Не могу точно сказать, к впечатлениям этой ли поездки в Москву, в зеленой коробочке пассажирского вагона, или к воспоминанию о тягучем переезде из Казахстана на Дальний Восток, в товарных теплушках, относятся картины, встающие сейчас у меня перед глазами. Вот я высовываюсь из окна вагона и, прижмурившись под секущим встречным ветром, смотрю на загибающуюся полукругом головную часть нашего поезда с черным паровозом впереди, над которым возносится пар, смешанный с дымом, ритмичными толчками вырываясь из широкой, как ведро, локомотивной трубы. В такт этим отсекаемым в воздухе рывкам дыма паровоз натужно пыхтит: чух! чух! чух! чух!

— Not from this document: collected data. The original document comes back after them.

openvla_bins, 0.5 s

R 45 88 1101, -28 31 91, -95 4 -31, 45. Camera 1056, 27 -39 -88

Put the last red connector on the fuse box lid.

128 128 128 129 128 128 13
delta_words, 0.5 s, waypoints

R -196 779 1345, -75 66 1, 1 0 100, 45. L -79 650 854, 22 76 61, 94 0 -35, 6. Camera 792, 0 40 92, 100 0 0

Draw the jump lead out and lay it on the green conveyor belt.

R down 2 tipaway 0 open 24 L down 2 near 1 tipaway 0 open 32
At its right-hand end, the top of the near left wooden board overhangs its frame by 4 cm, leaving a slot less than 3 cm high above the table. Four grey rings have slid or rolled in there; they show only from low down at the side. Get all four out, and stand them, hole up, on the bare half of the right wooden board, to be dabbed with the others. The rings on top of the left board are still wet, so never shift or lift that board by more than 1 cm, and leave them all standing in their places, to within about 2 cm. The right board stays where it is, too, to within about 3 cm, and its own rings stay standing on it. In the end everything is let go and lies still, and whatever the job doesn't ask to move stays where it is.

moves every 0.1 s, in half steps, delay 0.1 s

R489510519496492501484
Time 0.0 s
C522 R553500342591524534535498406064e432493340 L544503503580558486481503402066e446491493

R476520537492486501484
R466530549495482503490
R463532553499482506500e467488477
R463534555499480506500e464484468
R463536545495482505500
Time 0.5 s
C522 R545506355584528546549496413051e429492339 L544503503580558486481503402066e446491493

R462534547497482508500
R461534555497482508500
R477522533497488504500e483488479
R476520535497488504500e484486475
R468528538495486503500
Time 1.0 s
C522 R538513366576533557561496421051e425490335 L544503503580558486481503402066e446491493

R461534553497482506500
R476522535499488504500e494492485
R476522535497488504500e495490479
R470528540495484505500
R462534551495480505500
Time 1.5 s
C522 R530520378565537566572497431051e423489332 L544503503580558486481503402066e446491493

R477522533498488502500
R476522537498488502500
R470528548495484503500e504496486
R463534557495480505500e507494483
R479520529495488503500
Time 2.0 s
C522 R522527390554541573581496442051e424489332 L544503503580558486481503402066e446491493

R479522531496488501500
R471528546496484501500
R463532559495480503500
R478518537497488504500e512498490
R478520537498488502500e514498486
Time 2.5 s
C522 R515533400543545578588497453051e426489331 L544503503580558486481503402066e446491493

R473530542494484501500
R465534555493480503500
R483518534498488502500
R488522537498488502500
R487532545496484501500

А вот я вижу вдали, на горе, среди нагромождений скал, что-то белое — такую же огромную скалу, как и соседние, но только белую и, если присмотреться, весьма похожую на знакомую усатую голову… Да, это была она — высеченная из цельной скалы гора-голова Сталина, которую выкрасили в белый цвет. Люди, едущие в поездах транссибирской магистрали, должны были видеть ее издали… А сделали ее какие-то заключенные из местных концлагерей. Наверное, творческий замысел возник у одного из них, потом был обсужден с начальством, и оно санкционировало создание этого поистине древнеегипетского монумента. Почему я думаю, что мысль о сотворении колосса пришла в голову заключенному, а не какому-нибудь верноподданническому чиновнику из лагерного начальства? Конечно, я могу и ошибиться, всяко могло быть, но дело в том, что желание непомерно возвеличить образ своего пахана, фараона, императора появляется прежде всего в рабском сознании. Сам император, величественный фараон или вождь народов вряд ли стали бы мелочно интересоваться, сколько метров в высоту займет их изображение. Лукавое чувство торжества и восторга при мысли, что будет создан скульптурный бюст царственного фараона с гору величиной, должно родиться в душе истинного раба. Не будем ее называть низкой за то, что, несмотря на все мучения, страхи и унижения, которым подвергает хозяин своего раба, тот таит в себе некий немой и ужасный восторг перед образом всемогущего пахана. И порой, захлебываясь собственной кровью, которую пускали ему из носа слуги и палачи тирана, иной заключенный оказывался способным любить его и даже умереть, выкликивая при расстреле имя усатого фараона.